An zu niedrigen Preisen wird die Ausbeutung des Waldrestholzes gewiss nicht scheitern.

Zu 2. Technik und Vollbaumnutzung

Auch die Technik für die intensive Ausbeutung des Waldrestholzes ist vorhanden: Neben Harvestern handelt es sich um Mobilhacker. Wie ein mobiler Baumhacker funktioniert, zeigt ein Ausschnitt aus der Dokumentation des Bayerischen Rundfunks “Energie aus dem Wald” ab Minute 10. Er verarbeitet in nur einer Stunde 100 m3 Holz zu Hackschnitzeln. Der Film zeigt, dass sämtliches Reisig und Kronenholz zerhackt wird.  Josef Irlacher kann mit seinem Hacker HEM 561 Z der Firma Jenz aber nicht nur Äste und Reisig, sondern auch sägefähiges Stammholz bis zu 56 cm Dicke zerhacken:

Irlacher fasst in schnörkelloser Sprache zusammen, was “intensive Waldrestholznutzung” bedeutet:

“Was früher im Wald verfault ist, wird jetzt alles hinaus gezogen und alles gehackt.” ((Energie aus dem Wald, Minute 13:20))

Auch an der Technik wird die Ausbeutung des Waldrestholzes nicht scheitern.

Zu 3: Waldbesitzer und Vollbaumnutzung

Viele private Waldbesitzer haben den Willen, das Waldrestholz zu nutzen. Und sie reden Tacheles und maskieren ihre Absichten nicht mit Fachchinesisch:

“Das ist alles eigenes Holz, ja, das anfällt. Es ist allein schon – wir haben ca. 6 ha Holz – allein schon bei der Jungwaldpflege, Durchforstung, da fällt so viel Material an. Oder auch bei der Hackschnitzelheizung kann man halt dann alles verwenden, kleine Äste, wo es sich nicht rentieren würde, da Scheite draus zu machen. Und das ist halt das Schöne daran! Gerade natürlich, wenn man ein Bauernhaus hat, braucht man verdammt viel. Deswegen jetzt mit Öl – ich schätze, dass wir 10.000 l Heizöl brauchen würden. Und vom Wirtschaftlichen her: Man hat das Holz, dann nutzt man es auch.” ((Energie aus dem Wald, BR 2014, Minute 12:24))

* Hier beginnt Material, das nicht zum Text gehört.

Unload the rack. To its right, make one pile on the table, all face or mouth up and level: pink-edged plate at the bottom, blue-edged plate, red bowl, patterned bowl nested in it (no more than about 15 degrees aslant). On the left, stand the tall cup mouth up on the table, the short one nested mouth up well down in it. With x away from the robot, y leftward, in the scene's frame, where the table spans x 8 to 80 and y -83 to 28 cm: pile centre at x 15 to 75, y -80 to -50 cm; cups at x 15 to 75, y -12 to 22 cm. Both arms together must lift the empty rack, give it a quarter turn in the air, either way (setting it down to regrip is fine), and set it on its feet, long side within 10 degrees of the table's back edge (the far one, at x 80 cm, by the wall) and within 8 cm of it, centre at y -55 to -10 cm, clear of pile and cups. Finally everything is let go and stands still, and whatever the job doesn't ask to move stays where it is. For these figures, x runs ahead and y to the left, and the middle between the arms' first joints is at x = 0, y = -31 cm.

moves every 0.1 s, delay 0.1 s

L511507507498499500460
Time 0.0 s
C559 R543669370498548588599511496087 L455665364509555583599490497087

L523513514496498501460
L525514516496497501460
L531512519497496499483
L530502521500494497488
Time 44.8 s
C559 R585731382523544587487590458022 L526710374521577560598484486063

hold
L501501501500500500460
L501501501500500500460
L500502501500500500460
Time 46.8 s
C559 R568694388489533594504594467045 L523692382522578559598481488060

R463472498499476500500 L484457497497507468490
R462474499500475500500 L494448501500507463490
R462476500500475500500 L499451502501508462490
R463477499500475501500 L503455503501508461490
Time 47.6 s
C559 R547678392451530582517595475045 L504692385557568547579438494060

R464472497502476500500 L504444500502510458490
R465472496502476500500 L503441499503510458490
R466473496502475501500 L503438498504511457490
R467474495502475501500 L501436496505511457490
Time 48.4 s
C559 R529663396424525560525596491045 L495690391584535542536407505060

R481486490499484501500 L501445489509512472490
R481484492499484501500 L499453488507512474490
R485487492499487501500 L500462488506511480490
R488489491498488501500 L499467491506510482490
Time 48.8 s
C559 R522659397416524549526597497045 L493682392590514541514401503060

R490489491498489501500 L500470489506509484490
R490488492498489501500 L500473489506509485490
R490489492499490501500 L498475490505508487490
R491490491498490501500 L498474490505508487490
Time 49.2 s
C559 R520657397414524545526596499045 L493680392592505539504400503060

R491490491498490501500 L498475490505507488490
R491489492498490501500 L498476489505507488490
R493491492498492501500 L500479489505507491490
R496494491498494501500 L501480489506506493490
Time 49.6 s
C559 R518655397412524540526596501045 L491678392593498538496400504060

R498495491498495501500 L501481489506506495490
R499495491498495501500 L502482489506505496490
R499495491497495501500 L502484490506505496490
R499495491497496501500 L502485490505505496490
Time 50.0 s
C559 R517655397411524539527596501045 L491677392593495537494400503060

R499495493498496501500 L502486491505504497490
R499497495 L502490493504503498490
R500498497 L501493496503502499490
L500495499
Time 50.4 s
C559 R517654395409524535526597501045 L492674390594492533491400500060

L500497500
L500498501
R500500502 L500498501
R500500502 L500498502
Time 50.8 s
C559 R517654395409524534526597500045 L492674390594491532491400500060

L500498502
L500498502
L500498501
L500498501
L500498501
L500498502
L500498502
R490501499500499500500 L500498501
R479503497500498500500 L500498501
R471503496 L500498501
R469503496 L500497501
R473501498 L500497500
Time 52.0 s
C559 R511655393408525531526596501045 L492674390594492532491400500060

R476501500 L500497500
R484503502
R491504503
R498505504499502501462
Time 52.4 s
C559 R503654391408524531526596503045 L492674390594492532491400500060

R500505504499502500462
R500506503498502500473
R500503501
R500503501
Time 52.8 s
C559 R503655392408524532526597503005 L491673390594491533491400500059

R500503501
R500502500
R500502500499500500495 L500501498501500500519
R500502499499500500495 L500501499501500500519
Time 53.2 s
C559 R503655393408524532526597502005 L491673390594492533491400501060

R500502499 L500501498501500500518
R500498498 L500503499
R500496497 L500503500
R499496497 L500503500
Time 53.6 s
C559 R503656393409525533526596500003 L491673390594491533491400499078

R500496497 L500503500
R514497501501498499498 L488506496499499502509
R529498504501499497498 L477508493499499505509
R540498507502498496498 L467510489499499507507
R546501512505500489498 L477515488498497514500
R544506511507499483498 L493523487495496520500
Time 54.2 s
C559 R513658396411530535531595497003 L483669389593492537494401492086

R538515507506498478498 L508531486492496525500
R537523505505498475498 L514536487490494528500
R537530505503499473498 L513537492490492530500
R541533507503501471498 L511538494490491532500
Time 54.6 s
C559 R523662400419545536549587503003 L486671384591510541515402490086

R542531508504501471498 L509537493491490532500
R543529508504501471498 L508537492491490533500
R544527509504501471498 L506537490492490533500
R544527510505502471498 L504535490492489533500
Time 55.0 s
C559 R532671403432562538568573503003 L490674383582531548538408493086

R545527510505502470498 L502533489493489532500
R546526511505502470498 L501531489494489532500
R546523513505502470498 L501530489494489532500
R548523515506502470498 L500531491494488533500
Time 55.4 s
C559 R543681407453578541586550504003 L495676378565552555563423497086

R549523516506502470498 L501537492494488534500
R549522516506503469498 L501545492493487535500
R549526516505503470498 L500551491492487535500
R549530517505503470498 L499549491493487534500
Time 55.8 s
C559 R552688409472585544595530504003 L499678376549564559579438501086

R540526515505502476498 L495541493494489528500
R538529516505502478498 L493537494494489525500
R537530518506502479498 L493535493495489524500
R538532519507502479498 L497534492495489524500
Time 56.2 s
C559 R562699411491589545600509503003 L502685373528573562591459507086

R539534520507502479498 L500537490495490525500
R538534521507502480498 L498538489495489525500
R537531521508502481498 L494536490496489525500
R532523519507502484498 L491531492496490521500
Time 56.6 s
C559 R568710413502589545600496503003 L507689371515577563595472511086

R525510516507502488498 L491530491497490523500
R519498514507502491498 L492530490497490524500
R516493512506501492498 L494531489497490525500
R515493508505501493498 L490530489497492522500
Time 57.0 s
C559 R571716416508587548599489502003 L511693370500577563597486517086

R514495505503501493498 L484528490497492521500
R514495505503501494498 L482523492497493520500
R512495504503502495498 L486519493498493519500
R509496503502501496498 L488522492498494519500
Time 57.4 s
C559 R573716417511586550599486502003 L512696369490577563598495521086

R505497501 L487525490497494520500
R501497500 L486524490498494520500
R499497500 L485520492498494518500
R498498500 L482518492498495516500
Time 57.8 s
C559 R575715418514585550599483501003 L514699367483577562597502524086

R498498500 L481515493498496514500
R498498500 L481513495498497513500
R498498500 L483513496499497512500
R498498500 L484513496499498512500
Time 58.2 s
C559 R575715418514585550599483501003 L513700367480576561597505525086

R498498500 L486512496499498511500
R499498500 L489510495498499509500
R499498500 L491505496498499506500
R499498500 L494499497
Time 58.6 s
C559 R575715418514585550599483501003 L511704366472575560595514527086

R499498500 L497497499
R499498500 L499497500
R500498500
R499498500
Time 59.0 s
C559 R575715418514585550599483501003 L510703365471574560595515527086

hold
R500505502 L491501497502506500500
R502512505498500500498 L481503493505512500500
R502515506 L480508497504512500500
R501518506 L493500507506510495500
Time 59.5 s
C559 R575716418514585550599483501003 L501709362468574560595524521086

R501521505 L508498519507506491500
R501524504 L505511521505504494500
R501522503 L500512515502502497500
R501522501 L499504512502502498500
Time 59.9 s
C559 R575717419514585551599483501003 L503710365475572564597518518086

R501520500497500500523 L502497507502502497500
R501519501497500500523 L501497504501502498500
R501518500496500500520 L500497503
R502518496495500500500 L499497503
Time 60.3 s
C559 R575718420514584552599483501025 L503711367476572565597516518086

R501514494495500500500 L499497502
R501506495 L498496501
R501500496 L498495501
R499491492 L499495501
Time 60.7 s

Man achte auf die Wortwahl: Der Bauer hat nicht 6 ha Wald, er hat 6 ha Holz. Früher wäre es ihm im Traum nicht eingefallen, den Jungwald zu pflegen. Und wenn doch, dann wäre es ohne Harvester und noch früher ohne Motorsäge eine elendige Knochenarbeit gewesen. Und niemand wäre auf die Idee gekommen, dünne Äste zu verfeuern. Früher als das Öl noch billig und die Hackschnitzelheizung nicht staatlich subventioniert war, wäre der Bauer stolz auf seine saubere und bequeme Ölheizung gewesen.

Nicht nur die privaten Waldbesitzer erliegen der Brennholzgier. Die staatlichen Forstverwaltungen bilden vielerorts die Speerspitze bei der intensiven Waldrestholznutzung. Peter Wohlleben nennt den Grund:

“Die zusätzliche Biomasse […] soll auch helfen, die Einnahmesituation der Forstverwaltungen zu verbessern und die Forderungen nach dem Abbau von Beamtenstellen verstummen zu lassen.” ((S. 50))

An den Waldbesitzern wird die Plünderung der letzten Reserven des Waldes auch nicht scheitern.